Guys lacks the cosmic scale and political intrigue of the earlier books, but that's not to say there's no drama. The five bar gate game between Cerebus and Bear is as tense and exciting as any Ascension. At the same time there are laugh out loud funny moments. The Cerebus' buggid sequence is a gem, and the whole "Graphic Read" subplot had me guffawing. Yes, it's aimless but enjoyably so, nowhere more than the "remember...jobs?" riff. Living the dream!

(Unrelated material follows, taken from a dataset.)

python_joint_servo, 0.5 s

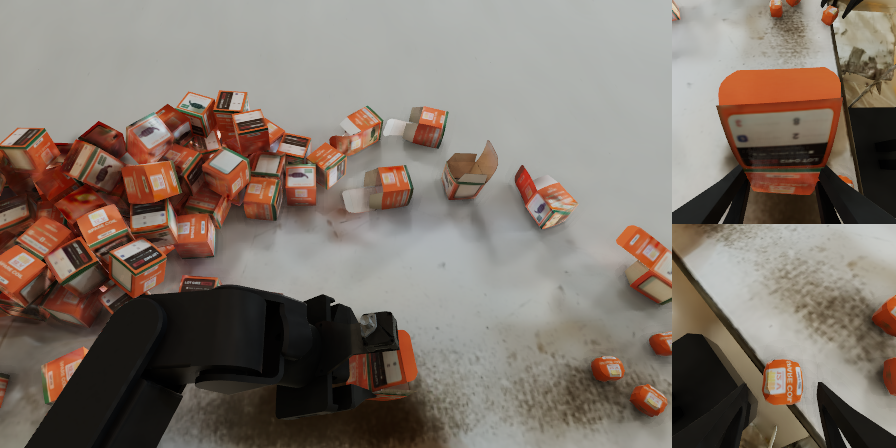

I liked Guys a lot, more on rereading than I did first time around. It may be inconsequential, but it's a necessary breather after the high drama and revelation of the last few years. The cartooning of the characters is tremendous, Gerhard's backgrounds and sense of place are as exquisite as ever, and Dave's talent for lettering reaches new heights. There's a palpable sense of relief, of kicking back and relaxing. Cerebus (the book) will never be this funny or loose again, and that's kind of a shame.

And it has probably the greatest last line of all the phonebooks. Tell me you saw that one coming!